Hi everyone! I’m relatively new to Julia (1.7.2), coming from a Matlab and Python background. I really enjoy the language, but I also struggle sometimes in cases where in Matlab / numpy I would simply use vectorization and it would be relatively fast.

I’m playing around with a nonlinear equation, the dispersion relation for ocean waves, which I’m trying to solve for k:

\omega^2 = gk \cdot tanh(kd)

In the formulation of my problem, \omega and k are vectors of length N and d is a scalar. I am using NonlinearSolve and setup the problem such that constant parameters in the optimization are provided in the NamedTuple p:

```
using NonlinearSolve
function dispersion(k::AbstractVector{<:Real}, p::NamedTuple)
@. k * p.G * tanh(k * p.d) - p.ω^2
end
# Setup parameters
N = 1000
G, d, ω = 9.8, 30.0, 2π * collect(range(0.05, 1, N))
p = (G=G, d=d, ω=ω)
# Starting point: first order approximation
k0 = @. ω^2 / G / tanh(ω * sqrt(d / G))
prob = NonlinearProblem{false}(dispersion, k0, p);
solver = solve(prob, NewtonRaphson(), tol=1e-9)
```

Doing some benchmarks against my original python implementation using scipy.newton shows that the julia version above dramatically underperforms, especially as N increases:

I played around with the tolerances as well as the Optim.jl package (which gave much worse results with different solvers).
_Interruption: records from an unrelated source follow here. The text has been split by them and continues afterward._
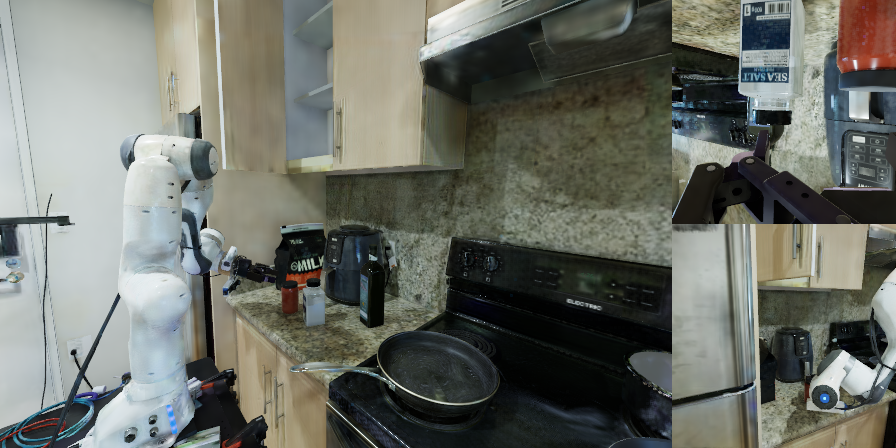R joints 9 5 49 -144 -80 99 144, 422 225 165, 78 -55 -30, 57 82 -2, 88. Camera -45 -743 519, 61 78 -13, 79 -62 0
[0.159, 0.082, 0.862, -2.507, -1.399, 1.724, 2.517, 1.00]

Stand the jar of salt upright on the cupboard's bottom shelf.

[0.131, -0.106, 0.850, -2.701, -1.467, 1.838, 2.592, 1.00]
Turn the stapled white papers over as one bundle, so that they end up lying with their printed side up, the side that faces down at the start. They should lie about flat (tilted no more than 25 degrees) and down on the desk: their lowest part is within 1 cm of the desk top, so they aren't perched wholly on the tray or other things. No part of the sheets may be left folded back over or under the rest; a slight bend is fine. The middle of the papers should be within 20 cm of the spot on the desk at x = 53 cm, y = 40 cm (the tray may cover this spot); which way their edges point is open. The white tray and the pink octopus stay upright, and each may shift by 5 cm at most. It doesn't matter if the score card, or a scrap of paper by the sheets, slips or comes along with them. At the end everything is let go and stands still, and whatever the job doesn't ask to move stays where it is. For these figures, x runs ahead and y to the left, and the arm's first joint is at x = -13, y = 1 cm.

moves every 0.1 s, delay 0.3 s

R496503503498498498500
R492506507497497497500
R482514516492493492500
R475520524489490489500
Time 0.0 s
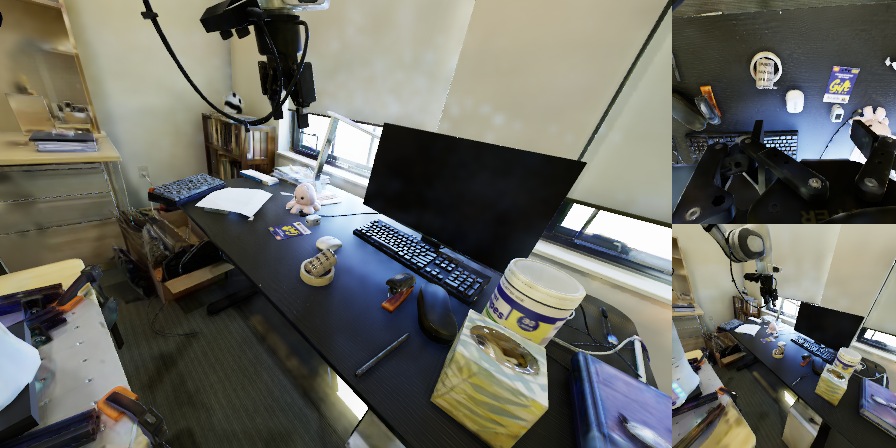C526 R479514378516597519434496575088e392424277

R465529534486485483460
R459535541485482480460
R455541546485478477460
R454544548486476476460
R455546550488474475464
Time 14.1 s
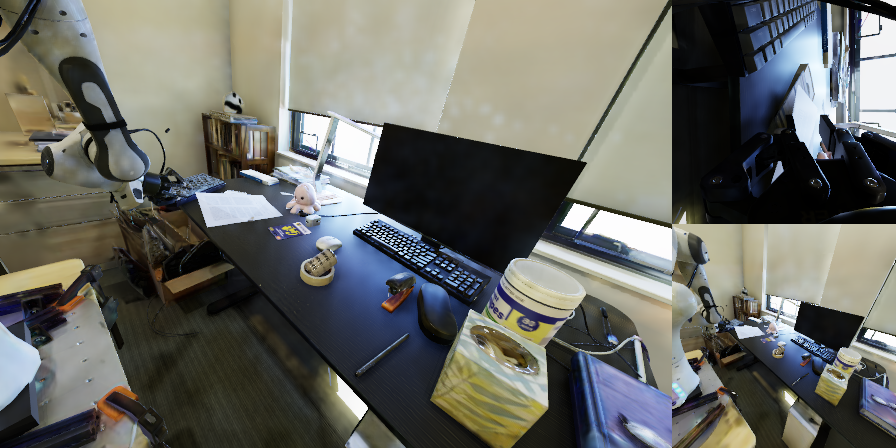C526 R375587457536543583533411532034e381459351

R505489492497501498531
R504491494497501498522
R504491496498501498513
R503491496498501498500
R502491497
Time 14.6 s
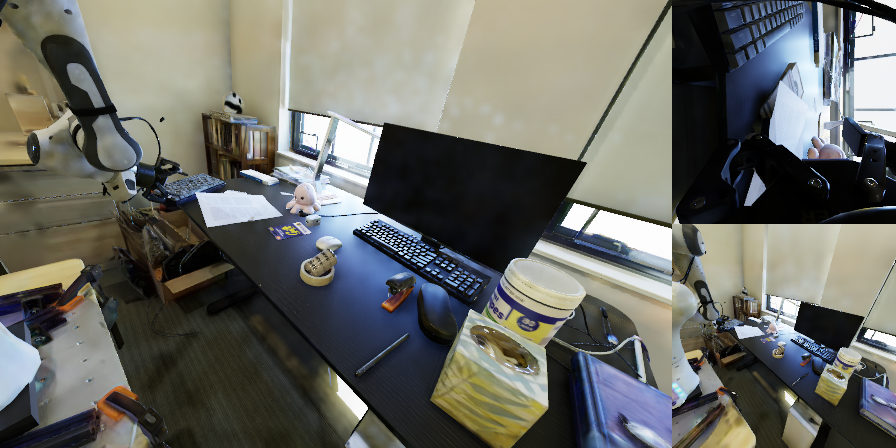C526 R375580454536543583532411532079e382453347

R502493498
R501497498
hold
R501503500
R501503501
From the scipy docs I know that newton defaults to the secant method. I have not found a method yet that is faster than the NonlinearSolve approach above, but I’m also quite new to Julia, so I don’t know the entire landscape of solver packages yet :).

Does anybody know what causes the poor performance, or what solver package I should consider instead? Any thoughts are much appreciated!